D’abord, l’efficacité des techniques de profilage pour débusquer les domiciliations fictives est loin d’être avérée. Les écarts par rapport à la consommation moyenne n’ont pas tous pour origine une domiciliation fictive. De nombreuses autres causes peuvent être envisagées. Ainsi, certains excès de consommation peuvent s’expliquer par des conditions d’isolation insuffisantes, par l’utilisation de chauffages électriques ou d’électroménagers vieillissants. A l’inverse, si l’on s’en tient aux données du réseau, la consommation électrique des propriétaires de panneaux photovoltaïques est nécessairement très faible de sorte qu’ils pourraient se retrouver parmi les personnes soupçonnées de fraude au domicile (3).

Les gestionnaires de réseaux de distribution reconnaissent aussi qu’une part importante des données dont ils disposent ne sont pas immédiatement utilisables. C’est ainsi qu’il n’y a pas toujours de correspondance entre le libellé de l’adresse de consommation telle qu’elle apparaît dans la base de données des gestionnaires de réseaux et le domicile. De même, dans le bâti ancien en particulier, il n’est pas rare que les compteurs soient communs à plusieurs logements.

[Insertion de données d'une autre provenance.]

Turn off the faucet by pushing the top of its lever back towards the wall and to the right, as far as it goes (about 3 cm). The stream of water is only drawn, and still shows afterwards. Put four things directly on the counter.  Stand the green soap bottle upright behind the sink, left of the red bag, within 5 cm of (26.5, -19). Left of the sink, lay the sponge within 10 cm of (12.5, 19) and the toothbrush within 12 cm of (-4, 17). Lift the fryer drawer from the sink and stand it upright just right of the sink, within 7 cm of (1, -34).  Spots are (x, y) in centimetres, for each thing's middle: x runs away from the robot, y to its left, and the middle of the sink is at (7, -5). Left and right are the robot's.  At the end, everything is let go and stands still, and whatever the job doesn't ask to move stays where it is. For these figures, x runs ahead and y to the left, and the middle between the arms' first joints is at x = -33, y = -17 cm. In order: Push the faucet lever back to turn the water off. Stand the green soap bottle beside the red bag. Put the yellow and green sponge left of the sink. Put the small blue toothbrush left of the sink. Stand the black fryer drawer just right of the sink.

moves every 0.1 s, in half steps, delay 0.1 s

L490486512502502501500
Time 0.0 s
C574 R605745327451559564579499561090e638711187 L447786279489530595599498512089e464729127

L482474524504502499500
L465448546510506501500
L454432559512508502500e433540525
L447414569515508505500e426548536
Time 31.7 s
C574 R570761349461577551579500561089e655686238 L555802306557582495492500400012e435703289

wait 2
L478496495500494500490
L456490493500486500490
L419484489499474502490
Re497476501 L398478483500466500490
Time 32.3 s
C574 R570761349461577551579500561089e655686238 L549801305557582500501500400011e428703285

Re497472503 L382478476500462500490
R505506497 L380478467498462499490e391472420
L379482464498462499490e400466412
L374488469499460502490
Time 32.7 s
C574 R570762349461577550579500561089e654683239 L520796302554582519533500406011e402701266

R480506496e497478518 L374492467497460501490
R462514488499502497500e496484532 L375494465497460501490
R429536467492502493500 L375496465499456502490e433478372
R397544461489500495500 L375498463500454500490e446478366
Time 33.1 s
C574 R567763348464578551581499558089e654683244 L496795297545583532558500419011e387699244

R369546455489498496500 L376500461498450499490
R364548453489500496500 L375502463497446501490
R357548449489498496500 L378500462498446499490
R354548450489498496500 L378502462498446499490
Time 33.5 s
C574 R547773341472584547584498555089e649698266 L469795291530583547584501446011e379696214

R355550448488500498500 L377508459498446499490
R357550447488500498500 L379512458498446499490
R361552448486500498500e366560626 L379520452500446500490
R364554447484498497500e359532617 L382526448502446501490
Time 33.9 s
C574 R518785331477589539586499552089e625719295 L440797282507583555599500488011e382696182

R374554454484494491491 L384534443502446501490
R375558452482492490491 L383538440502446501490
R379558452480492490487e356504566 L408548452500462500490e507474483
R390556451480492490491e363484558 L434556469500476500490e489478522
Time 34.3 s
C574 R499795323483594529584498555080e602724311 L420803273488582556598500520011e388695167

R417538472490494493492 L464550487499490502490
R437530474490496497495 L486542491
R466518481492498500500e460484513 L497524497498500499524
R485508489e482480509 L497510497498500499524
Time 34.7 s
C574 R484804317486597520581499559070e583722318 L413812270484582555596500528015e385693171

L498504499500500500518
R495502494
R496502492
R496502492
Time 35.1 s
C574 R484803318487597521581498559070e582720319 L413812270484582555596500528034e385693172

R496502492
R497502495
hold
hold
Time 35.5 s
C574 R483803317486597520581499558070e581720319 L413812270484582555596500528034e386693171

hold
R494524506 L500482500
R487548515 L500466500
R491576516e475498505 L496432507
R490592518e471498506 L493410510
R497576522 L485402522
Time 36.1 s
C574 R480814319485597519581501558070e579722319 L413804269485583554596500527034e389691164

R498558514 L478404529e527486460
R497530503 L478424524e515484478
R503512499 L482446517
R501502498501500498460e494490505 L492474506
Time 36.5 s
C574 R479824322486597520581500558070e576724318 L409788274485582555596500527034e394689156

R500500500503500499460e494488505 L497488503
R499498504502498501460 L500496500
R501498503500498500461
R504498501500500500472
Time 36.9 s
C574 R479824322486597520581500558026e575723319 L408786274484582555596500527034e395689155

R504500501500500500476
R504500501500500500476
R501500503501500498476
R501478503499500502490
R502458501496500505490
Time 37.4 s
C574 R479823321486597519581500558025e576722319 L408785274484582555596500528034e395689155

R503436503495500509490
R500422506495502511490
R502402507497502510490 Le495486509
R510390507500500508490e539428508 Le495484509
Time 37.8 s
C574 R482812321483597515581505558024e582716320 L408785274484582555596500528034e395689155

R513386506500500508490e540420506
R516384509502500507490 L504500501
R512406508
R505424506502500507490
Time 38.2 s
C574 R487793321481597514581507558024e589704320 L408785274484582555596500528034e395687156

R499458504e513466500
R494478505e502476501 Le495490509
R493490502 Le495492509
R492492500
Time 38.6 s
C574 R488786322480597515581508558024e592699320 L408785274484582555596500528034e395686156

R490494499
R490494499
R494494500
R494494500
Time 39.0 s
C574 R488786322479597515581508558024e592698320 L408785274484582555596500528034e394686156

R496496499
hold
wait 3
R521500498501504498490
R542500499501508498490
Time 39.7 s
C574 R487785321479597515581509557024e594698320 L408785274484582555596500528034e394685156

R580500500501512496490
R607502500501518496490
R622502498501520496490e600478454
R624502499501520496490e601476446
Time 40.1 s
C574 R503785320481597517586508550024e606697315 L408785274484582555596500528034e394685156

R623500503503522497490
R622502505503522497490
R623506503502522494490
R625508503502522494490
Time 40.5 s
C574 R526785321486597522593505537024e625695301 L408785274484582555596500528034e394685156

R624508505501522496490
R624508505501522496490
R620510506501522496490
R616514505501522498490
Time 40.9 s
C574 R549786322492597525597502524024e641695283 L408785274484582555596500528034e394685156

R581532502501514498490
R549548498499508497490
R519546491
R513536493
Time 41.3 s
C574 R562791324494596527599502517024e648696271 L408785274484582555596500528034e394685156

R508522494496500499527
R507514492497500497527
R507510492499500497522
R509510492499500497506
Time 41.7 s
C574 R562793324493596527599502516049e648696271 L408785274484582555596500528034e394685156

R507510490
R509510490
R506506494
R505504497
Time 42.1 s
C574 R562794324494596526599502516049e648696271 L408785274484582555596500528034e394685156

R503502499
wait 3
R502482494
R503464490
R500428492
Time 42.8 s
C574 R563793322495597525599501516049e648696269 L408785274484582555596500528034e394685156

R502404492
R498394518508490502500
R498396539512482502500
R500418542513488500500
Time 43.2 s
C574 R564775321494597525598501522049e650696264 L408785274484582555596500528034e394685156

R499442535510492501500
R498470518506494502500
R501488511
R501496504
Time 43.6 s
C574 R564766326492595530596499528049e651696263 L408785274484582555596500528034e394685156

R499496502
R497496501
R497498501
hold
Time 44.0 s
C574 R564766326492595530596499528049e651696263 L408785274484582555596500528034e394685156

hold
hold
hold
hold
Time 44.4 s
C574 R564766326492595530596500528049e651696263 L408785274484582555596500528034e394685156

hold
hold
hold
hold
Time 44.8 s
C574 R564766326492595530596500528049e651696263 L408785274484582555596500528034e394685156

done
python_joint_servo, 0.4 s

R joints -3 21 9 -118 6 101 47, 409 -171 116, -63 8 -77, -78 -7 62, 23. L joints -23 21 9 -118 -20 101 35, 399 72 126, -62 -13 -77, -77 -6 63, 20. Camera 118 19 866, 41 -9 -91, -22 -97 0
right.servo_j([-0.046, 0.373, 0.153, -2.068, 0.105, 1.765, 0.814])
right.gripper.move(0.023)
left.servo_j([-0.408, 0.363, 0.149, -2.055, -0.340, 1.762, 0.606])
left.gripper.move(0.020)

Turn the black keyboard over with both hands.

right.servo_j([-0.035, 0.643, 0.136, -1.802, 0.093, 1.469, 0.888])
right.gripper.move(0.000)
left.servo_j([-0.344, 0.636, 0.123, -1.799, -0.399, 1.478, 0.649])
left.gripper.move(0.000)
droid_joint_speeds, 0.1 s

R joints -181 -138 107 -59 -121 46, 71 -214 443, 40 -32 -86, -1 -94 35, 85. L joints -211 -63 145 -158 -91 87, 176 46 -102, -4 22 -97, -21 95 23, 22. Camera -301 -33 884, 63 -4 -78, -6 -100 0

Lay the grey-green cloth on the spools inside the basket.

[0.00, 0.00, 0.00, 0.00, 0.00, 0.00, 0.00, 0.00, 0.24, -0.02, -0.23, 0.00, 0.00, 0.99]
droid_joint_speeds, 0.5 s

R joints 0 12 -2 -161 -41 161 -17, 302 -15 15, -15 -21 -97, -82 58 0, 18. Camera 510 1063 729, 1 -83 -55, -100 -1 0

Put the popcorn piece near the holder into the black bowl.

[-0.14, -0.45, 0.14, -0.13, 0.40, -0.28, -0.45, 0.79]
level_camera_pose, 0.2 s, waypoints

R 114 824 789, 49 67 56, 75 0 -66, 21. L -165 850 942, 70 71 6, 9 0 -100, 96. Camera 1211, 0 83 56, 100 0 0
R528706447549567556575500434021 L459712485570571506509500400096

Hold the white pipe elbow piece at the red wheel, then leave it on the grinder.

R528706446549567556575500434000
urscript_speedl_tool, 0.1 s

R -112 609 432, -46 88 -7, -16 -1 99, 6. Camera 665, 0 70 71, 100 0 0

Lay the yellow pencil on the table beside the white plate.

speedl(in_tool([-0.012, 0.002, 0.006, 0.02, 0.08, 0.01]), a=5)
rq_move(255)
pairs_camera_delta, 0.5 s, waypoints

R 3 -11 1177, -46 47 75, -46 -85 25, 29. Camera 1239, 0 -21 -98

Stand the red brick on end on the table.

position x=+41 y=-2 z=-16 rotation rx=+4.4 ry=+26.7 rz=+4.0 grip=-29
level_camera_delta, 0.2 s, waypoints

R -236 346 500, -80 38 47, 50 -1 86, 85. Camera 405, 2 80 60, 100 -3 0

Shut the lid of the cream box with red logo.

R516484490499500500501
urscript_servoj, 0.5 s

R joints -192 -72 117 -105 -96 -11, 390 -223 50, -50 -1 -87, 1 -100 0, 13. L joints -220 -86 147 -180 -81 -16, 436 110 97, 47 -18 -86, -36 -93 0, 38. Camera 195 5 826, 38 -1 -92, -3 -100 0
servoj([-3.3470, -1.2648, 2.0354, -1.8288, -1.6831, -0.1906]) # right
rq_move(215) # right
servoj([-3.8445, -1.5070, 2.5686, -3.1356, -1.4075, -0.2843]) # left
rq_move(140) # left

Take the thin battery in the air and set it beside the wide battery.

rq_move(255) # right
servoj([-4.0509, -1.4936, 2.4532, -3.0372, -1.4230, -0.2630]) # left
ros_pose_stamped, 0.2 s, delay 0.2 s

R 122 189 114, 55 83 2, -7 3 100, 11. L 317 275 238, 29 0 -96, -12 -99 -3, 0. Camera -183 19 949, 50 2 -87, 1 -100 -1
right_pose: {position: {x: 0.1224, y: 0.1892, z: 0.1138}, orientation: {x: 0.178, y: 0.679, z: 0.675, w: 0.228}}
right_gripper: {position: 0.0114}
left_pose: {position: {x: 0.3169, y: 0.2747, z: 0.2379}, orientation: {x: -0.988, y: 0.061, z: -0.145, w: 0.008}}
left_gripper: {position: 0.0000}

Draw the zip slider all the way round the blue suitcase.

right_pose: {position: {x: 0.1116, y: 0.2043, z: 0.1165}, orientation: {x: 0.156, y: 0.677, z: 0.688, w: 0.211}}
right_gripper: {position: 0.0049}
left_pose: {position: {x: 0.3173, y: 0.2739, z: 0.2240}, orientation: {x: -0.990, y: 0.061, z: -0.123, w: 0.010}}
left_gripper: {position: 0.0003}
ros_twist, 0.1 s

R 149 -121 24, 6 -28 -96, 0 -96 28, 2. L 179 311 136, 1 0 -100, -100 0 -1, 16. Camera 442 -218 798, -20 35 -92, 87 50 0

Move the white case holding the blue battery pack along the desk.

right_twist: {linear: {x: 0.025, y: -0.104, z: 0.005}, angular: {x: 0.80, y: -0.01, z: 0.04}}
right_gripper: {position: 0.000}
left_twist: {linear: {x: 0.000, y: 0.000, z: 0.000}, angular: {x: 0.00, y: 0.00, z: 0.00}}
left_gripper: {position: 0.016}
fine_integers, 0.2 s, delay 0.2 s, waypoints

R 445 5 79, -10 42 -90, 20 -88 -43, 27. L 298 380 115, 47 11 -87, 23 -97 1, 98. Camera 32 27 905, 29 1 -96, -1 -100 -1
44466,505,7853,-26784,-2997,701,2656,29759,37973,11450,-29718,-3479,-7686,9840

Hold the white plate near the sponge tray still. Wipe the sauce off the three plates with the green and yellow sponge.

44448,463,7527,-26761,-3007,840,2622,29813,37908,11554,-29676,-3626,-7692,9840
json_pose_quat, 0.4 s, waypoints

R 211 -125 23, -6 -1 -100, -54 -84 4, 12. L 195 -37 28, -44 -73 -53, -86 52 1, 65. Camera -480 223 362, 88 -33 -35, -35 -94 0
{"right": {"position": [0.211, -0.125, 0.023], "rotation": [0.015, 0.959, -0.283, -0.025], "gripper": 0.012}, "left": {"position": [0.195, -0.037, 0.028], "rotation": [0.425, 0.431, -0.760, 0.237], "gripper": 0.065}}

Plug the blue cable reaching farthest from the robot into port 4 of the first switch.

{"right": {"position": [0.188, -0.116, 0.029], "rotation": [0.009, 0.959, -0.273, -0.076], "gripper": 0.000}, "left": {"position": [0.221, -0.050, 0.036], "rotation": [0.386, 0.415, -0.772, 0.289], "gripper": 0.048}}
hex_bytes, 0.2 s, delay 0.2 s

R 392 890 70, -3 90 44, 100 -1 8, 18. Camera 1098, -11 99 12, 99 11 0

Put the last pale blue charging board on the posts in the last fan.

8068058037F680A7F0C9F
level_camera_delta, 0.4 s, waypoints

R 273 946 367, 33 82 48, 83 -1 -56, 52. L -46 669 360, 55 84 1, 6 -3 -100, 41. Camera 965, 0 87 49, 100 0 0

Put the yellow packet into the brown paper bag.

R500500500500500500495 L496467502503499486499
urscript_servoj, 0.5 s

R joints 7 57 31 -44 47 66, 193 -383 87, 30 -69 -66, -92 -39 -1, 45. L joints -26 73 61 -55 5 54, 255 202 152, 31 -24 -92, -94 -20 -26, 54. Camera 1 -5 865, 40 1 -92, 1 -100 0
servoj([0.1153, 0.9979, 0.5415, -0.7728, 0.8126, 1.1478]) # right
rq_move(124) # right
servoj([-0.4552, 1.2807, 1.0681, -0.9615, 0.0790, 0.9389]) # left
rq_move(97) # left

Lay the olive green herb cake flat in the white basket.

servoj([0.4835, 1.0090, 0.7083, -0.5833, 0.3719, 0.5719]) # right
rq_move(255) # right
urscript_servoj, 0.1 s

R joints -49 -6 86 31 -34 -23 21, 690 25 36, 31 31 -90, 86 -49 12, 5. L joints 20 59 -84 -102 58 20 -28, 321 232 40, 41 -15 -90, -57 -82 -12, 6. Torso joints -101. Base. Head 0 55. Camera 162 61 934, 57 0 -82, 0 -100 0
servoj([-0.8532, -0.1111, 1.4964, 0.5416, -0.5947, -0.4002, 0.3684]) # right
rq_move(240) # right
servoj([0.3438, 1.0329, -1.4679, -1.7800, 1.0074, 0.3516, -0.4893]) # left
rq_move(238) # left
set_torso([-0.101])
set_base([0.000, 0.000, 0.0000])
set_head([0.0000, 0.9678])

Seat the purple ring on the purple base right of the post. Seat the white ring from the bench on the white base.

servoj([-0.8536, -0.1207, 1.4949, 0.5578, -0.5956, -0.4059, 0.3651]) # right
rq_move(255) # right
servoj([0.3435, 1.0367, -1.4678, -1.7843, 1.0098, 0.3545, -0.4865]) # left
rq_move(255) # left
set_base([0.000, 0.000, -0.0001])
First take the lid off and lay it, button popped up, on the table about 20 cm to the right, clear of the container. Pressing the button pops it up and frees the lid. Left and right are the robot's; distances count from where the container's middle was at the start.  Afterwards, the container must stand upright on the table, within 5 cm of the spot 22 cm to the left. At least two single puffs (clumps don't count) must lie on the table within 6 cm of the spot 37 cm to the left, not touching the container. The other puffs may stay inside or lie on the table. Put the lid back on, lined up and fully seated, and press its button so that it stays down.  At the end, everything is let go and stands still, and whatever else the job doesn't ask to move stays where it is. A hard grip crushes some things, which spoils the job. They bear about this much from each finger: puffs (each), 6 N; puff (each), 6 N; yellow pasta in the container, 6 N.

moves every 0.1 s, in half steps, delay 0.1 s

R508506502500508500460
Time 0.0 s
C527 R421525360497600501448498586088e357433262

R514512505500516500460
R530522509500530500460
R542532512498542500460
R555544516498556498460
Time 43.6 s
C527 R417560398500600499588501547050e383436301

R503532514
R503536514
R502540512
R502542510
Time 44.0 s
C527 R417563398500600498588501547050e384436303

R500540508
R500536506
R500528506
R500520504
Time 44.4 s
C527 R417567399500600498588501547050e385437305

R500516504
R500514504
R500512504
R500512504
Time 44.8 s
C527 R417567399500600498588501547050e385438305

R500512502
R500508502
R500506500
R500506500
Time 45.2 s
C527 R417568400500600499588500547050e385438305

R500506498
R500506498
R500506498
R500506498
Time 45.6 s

… et cher : qui va payer ?

Récemment entendu par la commission des Affaires sociales de la Chambre, l’Opérateur des réseaux gaz et électricité (Ores) a ainsi évalué à 40 % la part des données de consommation qui devraient faire l’objet d’une analyse complémentaire avant de pouvoir être éventuellement exploitées. Ce travail d’analyse complémentaire aura un coût important. Les gestionnaires de réseaux ont, dès à présent, annoncé qu’ils ne le prendraient pas à leur charge.

En pratique, soit l’Etat fédéral en assurera le financement (ce qui en l’état actuel du projet n’est pas prévu), soit les gestionnaires de réseaux le répercuteront dans le prix de l’énergie. Si la première solution est choisie, la rentabilité du projet deviendra probablement assez aléatoire : il n’est pas certain du tout que les coûts du profilage n’excéderont pas la réduction de la fraude qui pourrait en résulter. Dans le second cas, on peut se demander s’il est raisonnable de faire supporter par tous les consommateurs, les coûts d’un projet dont l’efficacité est incertaine. Après la hausse de la TVA sur l’électricité et certaines mesures régionales en gestation tendant vers une augmentation supplémentaire de son prix, il y a fort à parier que les consommateurs n’apprécieront pas cette nouvelle hausse.

Une classe dangereuse

Enfin, dans la mesure où la collecte des données de consommation sera systématique, elle mettra potentiellement à jour des domiciliations fictives motivées par des préoccupations fiscales. En l’état actuel, il n’est pas prévu de transmettre les écarts de consommation au SPF Finances. Cette différence de traitement interpelle. Comment comprendre qu’il soit fait usage des données révélant une fraude au domicile dans le cas des assurés sociaux mais pas dans le cas des fraudeurs fiscaux ?

Le projet paraît renouer avec l’idée que les assurés sociaux forment une classe dangereuse qu’il faut contrôler car certains d’entre eux menaceraient la solidarité qui est l’un des fondements de la sécurité sociale. L’atteinte à la solidarité serait-elle plus admissible en cas de fraude fiscale ?


(1) Les auteurs enseignent le droit de la sécurité sociale.

(2) Avis de la Commission de la protection de la vie privée n°5/2016 du 3 février 2016.

(3) La Commission de la protection de la vie privée a expressément attiré l’attention sur ces questions dans son premier avis du 17 juin 2015.